Longevity Coatings has invested in advanced HVAF (High-Velocity Air-Fuel) technology, a cutting-edge thermal spray process that enables us to apply carbide coatings with exceptional hardness, wear resistance, and durability surpassing traditional methods. This innovative equipment empowers us to deliver industry-leading coatings, ensuring superior protection for critical components in the toughest environments.
High-Velocity Air-Fuel (HVAF) coatings offer a range of benefits that make them a compelling alternative to traditional coating methods, particularly in demanding industrial applications. Unlike HVOF (High-Velocity Oxy-Fuel), HVAF uses compressed air instead of oxygen, resulting in a cooler process that minimizes oxidation and thermal degradation of the coating material. This leads to denser, smoother coatings with improved corrosion and wear resistance, making them highly effective for protecting components in industries such as aerospace, energy, and manufacturing. HVAF coatings also achieve excellent bond strength and lower porosity, enhancing durability and reducing the need for frequent repairs or replacements. Additionally, the process is more cost-effective and environmentally friendly due to reduced fuel consumption and the ability to apply thinner, high-quality layers. Carbide coatings of 0.010–0.050 inches are typical, though very fine feedstock can be used to produce smooth, hard, as-sprayed, or lightly polished coatings with a surface finish as fine as 50 Ra. With the flexibility to use materials such as carbides or metals, HVAF coatings provide tailored solutions that optimize performance and extend the service life of critical equipment.

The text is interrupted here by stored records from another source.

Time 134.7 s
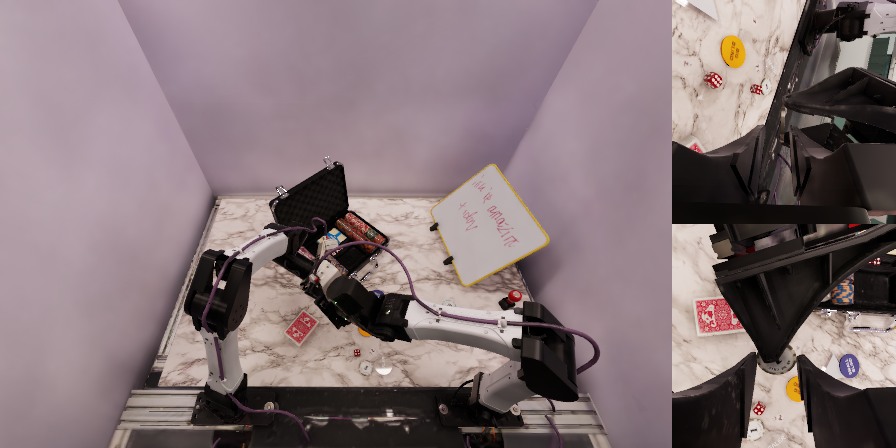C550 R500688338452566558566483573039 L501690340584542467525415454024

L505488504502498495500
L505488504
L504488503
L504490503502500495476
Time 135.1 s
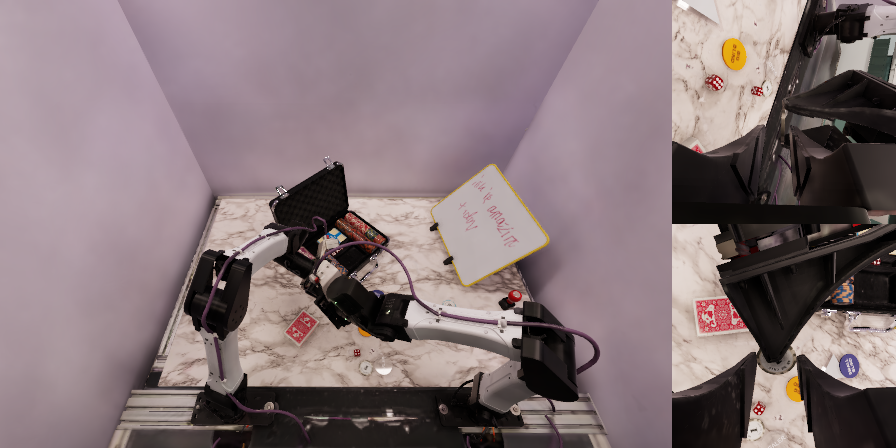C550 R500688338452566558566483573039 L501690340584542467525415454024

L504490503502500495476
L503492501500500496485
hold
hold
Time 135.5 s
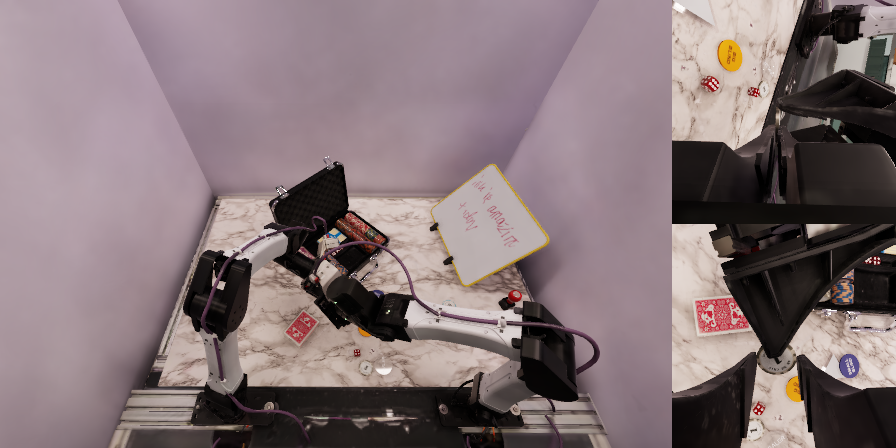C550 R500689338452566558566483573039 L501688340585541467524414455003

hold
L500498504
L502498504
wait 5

The hardness of tungsten carbide coatings applied via High-Velocity Air-Fuel (HVAF) versus High-Velocity Oxy-Fuel (HVOF) showcases distinct differences due to the processes’ thermal characteristics. HVAF coatings typically achieve higher hardness levels, often exceeding 1250–1500 Vickers (HV300), compared to HVOF coatings, which generally range between 1000–1300 HV300, depending on specific parameters and materials used. This advantage stems from HVAF’s lower operating temperatures, which minimize oxidation and decarburization of tungsten carbide particles during spraying, preserving their inherent hardness and crystalline structure. In contrast, HVOF’s higher flame temperatures can cause slight thermal degradation, reducing the carbide’s hardness by forming softer phases like W₂C or metallic binder enrichment. Most HVOF coatings contain 2–4% oxygen in the form of glassy phases. With HVAF, the flame consumes nearly all available O₂ in the mix, virtually eliminating oxygen from the resulting coating. This has a dramatic effect on a carbide coating’s ability to withstand impact and flexure. As a result, HVAF-applied tungsten carbide coatings offer superior resistance to wear and abrasion, making them particularly valuable for applications like oilfield parts, where maximum hardness translates directly to enhanced durability and performance under extreme conditions.